The Art of Golden Joinery
How many of us have stood aghast and helpless with dismay as our favorite teapot, bowl, or dish slips from our hands and shatters on the floor? Our distress is followed by the indecision as to whether to throw all the broken pieces away or to try and glue them back together as best we can in order to pretend the careless accident never happened.
But there is a third option—we can have the smashed porcelain or pottery repaired by the kintsugi technique that reassembles the fragments, replaces chips, and mends cracks with lacquered gold so that the shimmering scars become a unique and valuable part of the repaired object.
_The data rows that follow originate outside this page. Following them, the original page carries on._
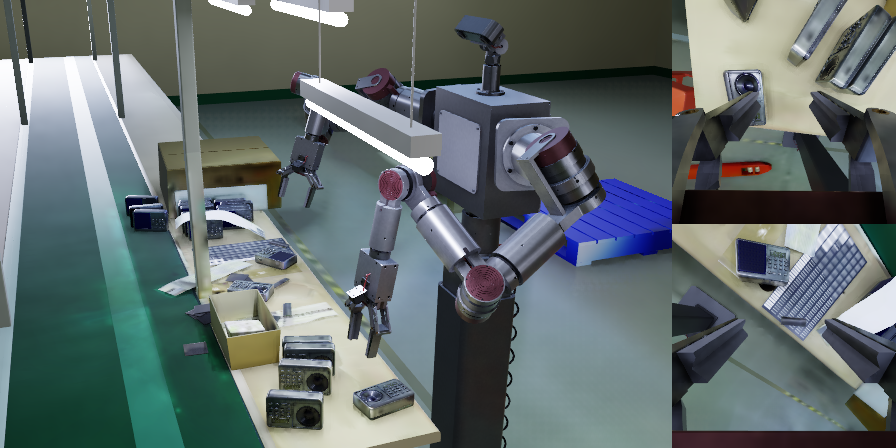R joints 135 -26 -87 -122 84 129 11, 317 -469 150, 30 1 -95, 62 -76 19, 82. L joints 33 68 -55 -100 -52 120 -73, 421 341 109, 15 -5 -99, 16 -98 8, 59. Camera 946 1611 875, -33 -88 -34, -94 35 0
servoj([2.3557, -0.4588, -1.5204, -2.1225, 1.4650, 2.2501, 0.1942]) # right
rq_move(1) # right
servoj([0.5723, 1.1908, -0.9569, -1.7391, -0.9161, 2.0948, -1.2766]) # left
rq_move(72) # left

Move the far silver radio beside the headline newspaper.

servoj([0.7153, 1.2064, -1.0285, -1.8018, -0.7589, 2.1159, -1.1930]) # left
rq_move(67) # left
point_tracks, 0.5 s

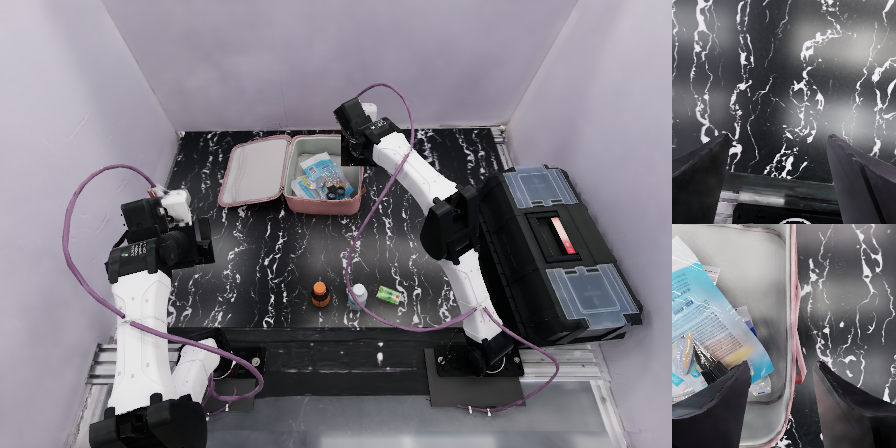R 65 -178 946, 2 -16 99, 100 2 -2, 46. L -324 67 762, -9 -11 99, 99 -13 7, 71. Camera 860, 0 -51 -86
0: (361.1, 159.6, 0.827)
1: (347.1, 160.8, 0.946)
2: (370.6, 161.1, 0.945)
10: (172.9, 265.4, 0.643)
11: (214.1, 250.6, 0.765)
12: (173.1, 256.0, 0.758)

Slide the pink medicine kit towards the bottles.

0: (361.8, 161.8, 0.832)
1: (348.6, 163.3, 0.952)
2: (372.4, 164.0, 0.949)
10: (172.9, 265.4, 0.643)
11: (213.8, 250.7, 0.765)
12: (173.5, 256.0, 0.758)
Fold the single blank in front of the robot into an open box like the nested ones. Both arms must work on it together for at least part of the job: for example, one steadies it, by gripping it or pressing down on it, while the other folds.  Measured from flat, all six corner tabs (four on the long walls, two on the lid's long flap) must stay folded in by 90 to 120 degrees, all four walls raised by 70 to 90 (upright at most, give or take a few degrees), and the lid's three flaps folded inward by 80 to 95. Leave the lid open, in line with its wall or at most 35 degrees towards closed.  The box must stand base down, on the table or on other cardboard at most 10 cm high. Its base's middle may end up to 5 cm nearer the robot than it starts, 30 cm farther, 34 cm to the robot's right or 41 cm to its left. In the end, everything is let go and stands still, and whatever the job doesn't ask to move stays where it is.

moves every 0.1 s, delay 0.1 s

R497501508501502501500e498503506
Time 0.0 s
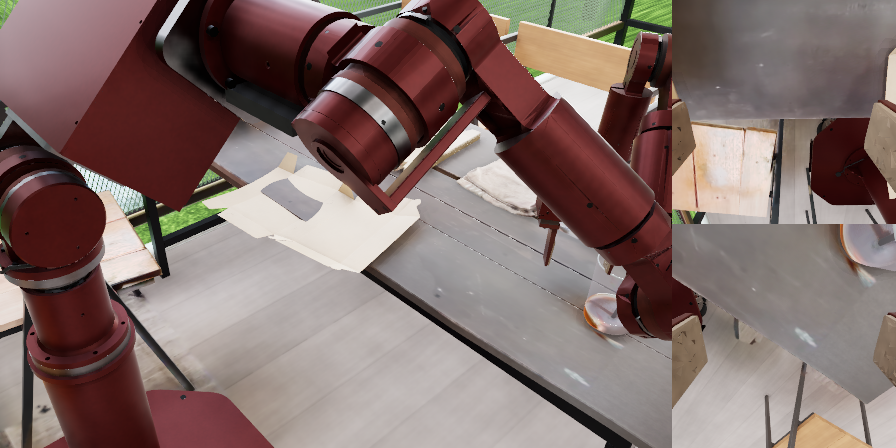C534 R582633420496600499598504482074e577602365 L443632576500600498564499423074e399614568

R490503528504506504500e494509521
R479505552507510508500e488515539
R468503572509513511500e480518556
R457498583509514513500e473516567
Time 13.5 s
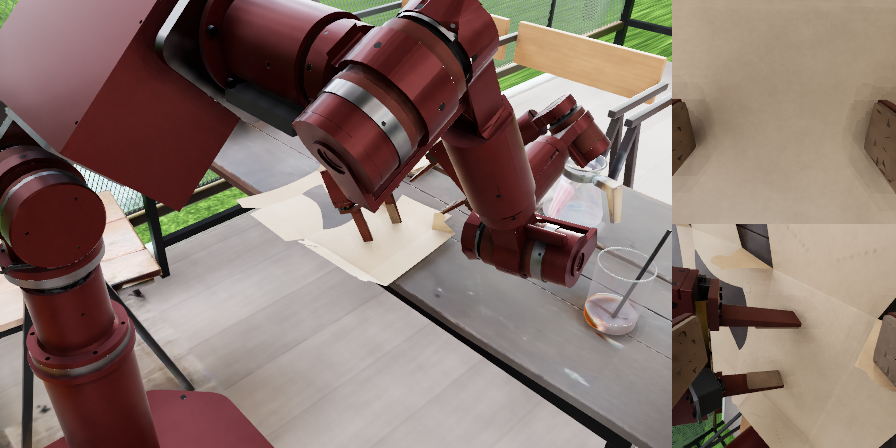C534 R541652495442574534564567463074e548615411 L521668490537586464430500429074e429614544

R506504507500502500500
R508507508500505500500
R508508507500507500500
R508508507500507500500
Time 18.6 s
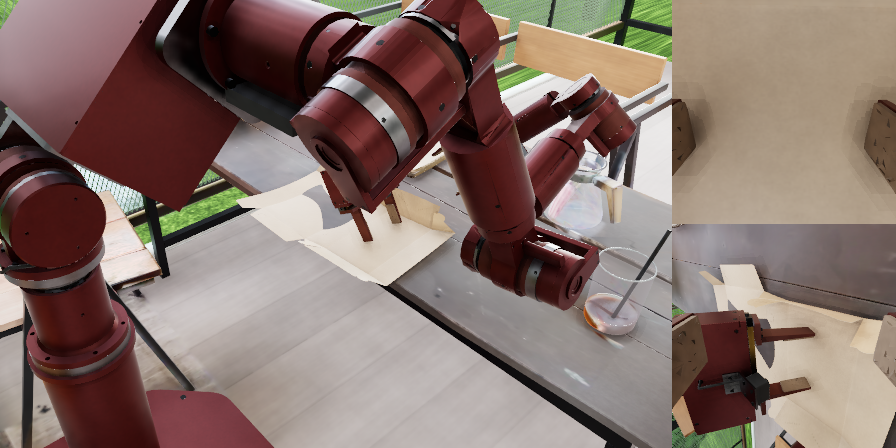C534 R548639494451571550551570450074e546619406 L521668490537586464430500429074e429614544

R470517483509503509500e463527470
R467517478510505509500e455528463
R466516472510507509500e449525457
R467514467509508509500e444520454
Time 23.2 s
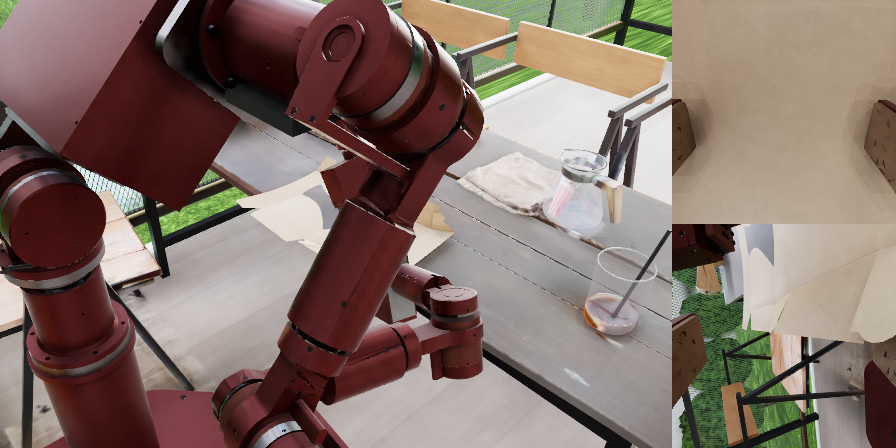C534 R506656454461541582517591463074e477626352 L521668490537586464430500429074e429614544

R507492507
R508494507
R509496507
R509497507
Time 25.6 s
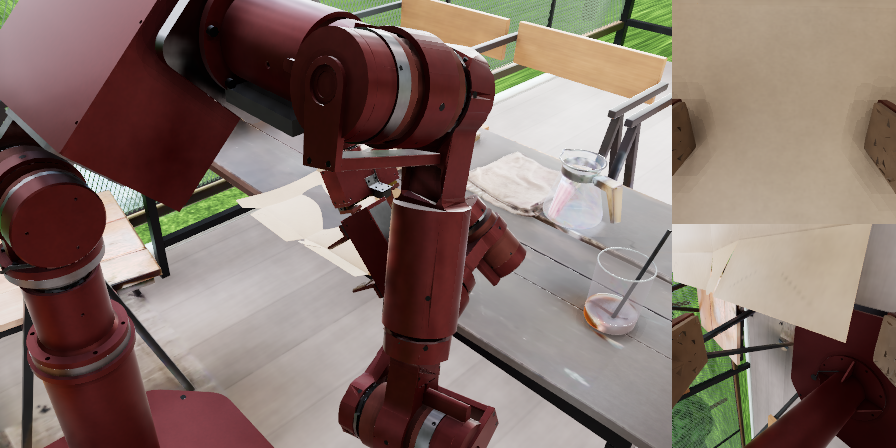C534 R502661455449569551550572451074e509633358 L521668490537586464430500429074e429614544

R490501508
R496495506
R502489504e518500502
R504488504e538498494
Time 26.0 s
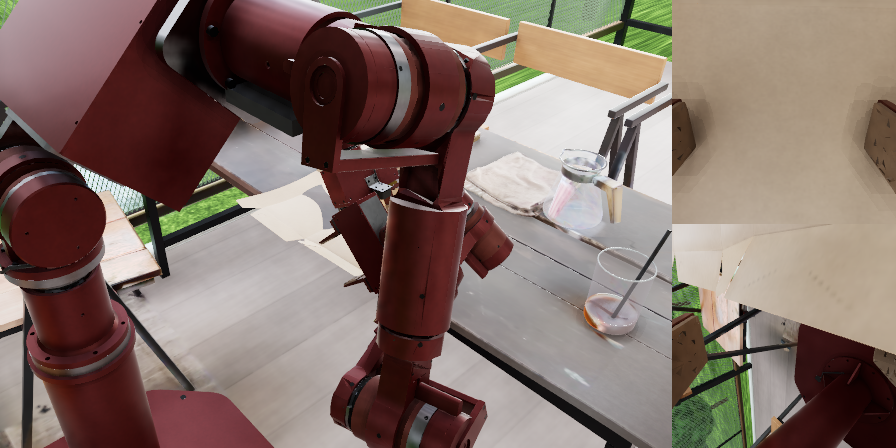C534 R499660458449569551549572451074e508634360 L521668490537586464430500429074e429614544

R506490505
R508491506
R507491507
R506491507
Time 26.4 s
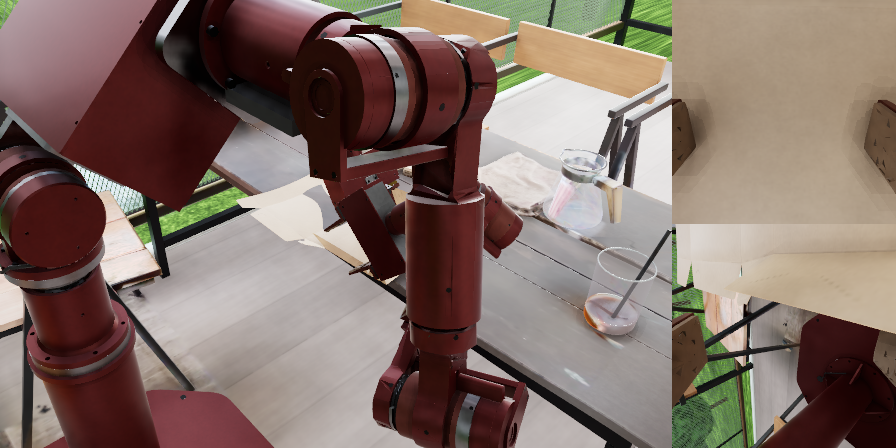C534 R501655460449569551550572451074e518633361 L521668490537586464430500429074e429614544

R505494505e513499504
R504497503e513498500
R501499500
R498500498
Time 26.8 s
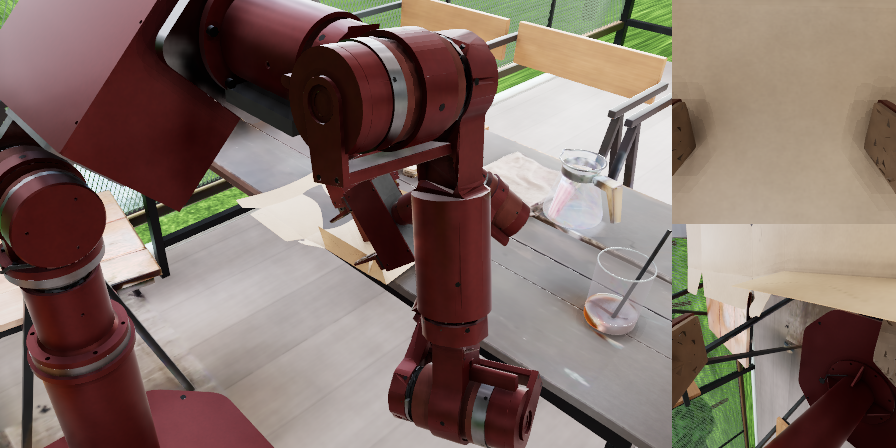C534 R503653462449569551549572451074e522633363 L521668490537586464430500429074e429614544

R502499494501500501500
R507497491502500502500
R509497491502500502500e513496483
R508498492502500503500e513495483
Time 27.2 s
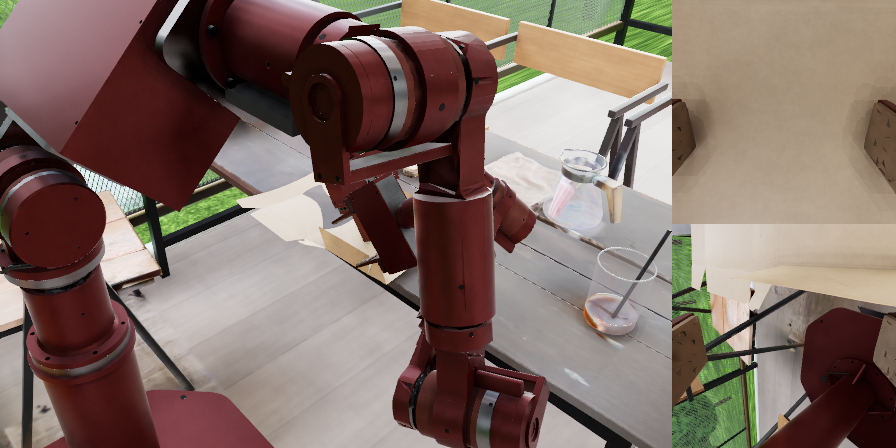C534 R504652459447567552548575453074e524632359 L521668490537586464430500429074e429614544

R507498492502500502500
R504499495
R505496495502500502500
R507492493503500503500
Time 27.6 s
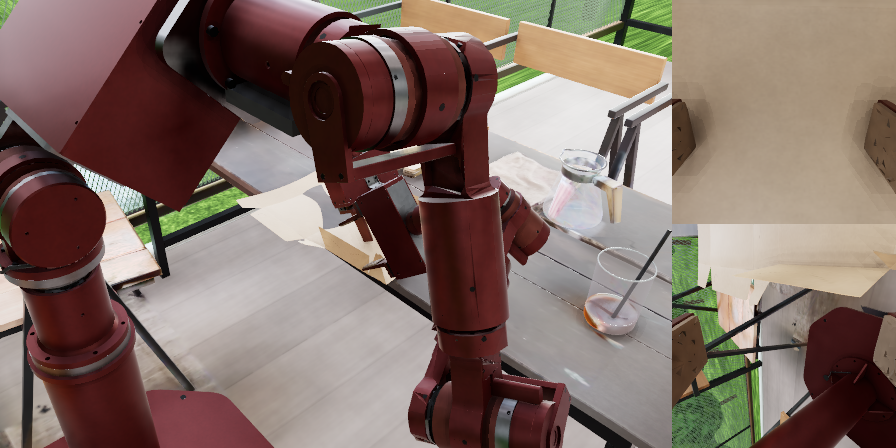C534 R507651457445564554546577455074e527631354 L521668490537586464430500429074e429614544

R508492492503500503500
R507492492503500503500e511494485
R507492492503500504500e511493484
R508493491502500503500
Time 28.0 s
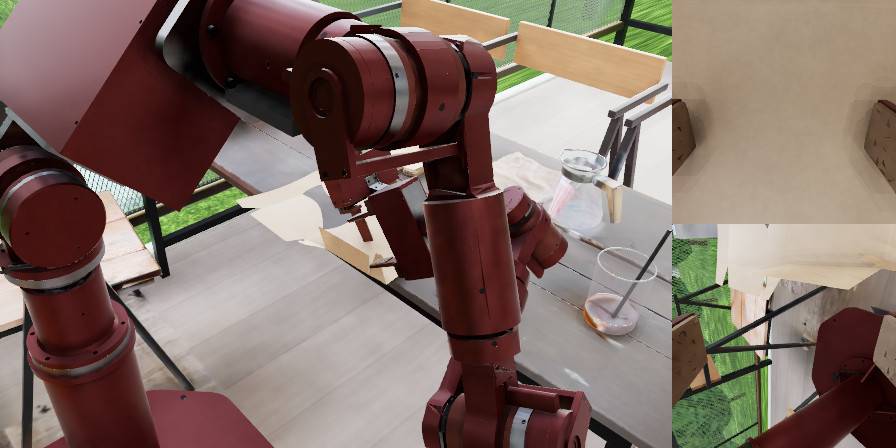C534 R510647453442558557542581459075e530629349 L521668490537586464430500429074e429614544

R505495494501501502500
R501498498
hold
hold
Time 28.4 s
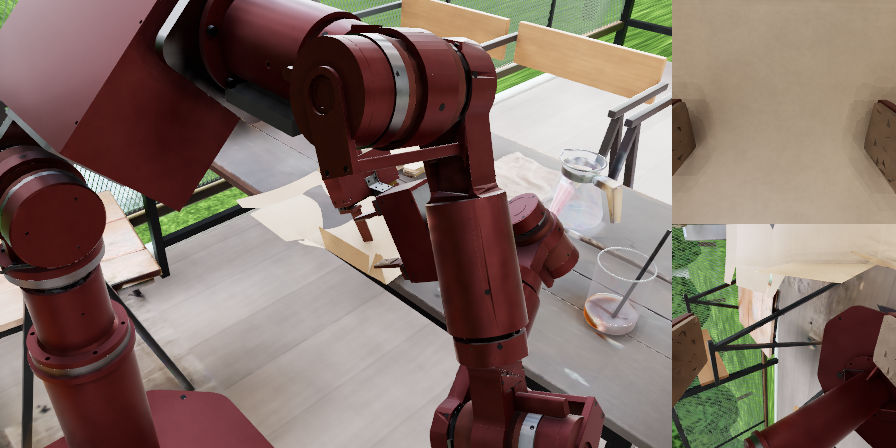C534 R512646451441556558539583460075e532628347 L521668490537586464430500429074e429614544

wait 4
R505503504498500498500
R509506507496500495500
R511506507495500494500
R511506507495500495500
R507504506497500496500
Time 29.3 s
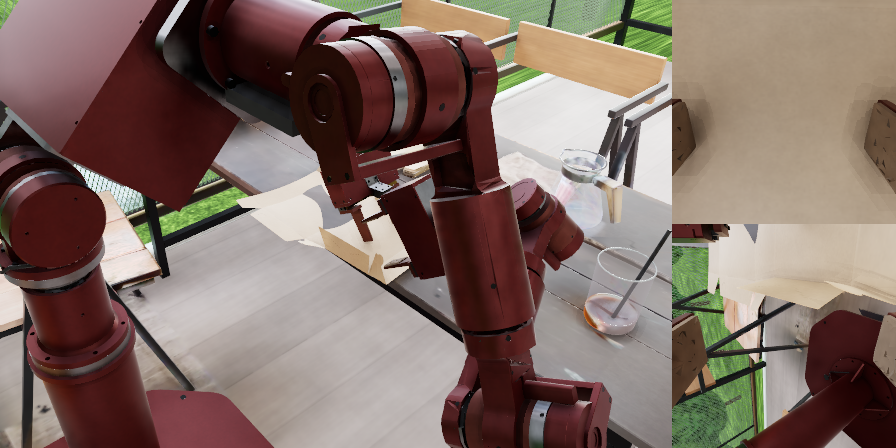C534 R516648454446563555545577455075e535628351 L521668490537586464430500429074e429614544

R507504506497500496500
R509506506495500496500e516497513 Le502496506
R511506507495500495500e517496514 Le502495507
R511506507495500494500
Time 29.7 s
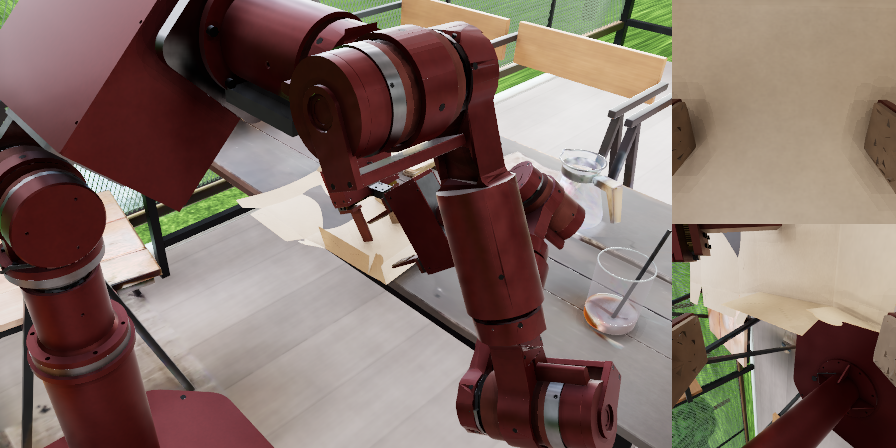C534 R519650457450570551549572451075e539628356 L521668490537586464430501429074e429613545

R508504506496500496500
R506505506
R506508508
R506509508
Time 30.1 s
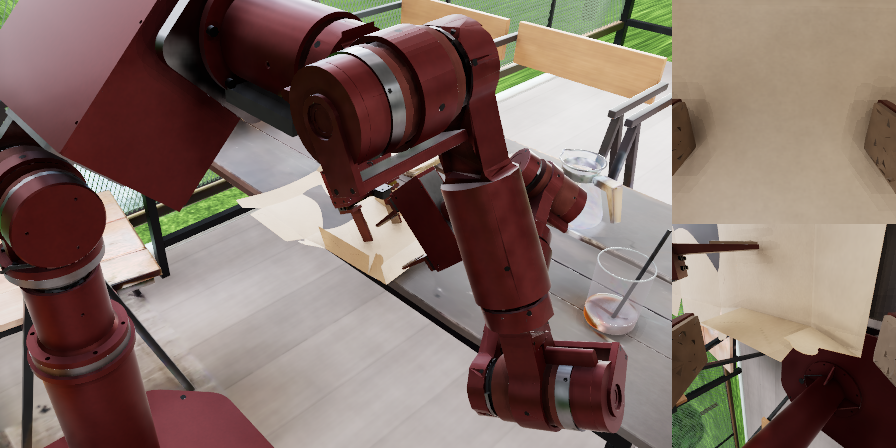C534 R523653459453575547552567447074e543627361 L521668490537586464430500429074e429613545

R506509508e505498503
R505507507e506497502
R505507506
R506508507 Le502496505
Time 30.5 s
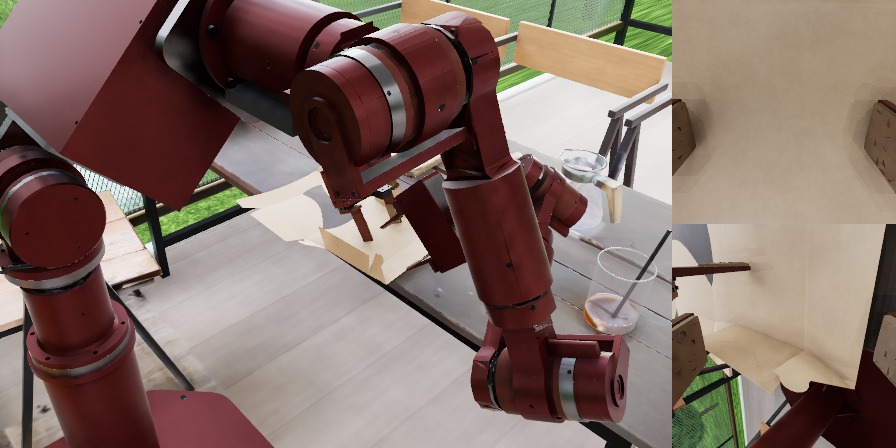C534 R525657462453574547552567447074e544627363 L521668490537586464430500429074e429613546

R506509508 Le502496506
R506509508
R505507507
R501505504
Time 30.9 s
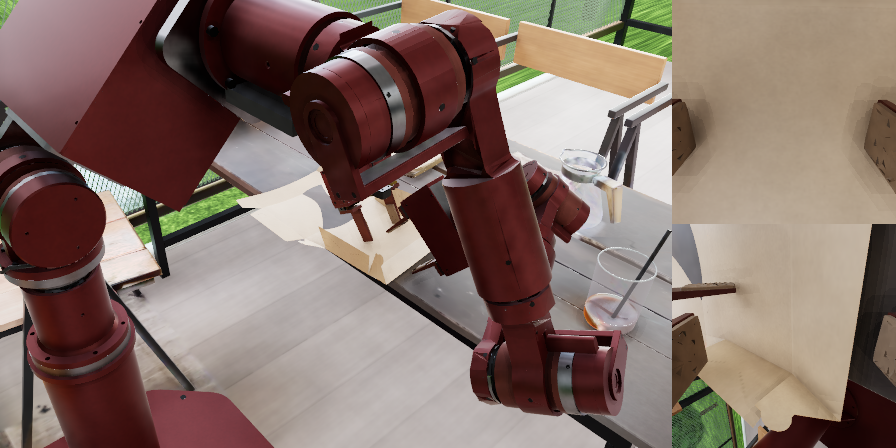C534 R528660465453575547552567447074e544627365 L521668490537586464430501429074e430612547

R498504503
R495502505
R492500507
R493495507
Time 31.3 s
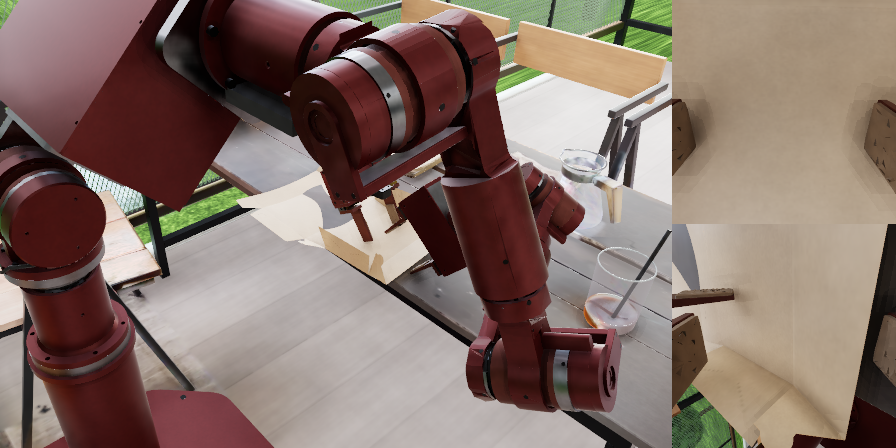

By this method, the treasured artifact takes on a new life and a new beauty in its imperfections and reminds us that flaws and wounds add individuality and rareness and give the item its own special value and importance. The technique links to the Japanese word mottainai, meaning the sense of deep regret when something good is wasted, and to mushin, a state of mind that is free from anger, fear, ego, and attachments and an understanding of the need to accept change, not just in physical objects but in people, too.
The legend of kintsugi (golden repair) or kintsukuroi (golden joinery) tells of a great emperor who invited many visitors to the investiture of his son, the Crown Prince. The emperor owned a very special tea bowl that had been made for him by a renowned craftsman, and he was looking forward to showing it of to his guests. On the morning before the ceremony, he found the bowl broken into many pieces inside his cabinet, and he was extremely upset that something so exquisite could have been destroyed. Next morning, all the pieces had disappeared, but so, too, had the Crown Prince’s newly made golden crown. No one knew how this could have happened, but a scruffy, rather dirty person (later revealed as the prince in disguise) had been seen running toward the prince’s apartment, which was now locked. The emperor told his ministers to do nothing but to “leave the prince alone. If he is ready to rule, he must be allowed to act. His will and mine are as one.” The next morning, the precious bowl was back inside the cabinet, more beautiful than before, for it now had veins of gold tracing the pattern of the repair work across its surface. And the crown, slimmer and simpler than before, seemed to possess more strength and authority, for some of its shining power had given new allure and charm to the bowl, and both rarities had thus acquired enhanced stature and presence.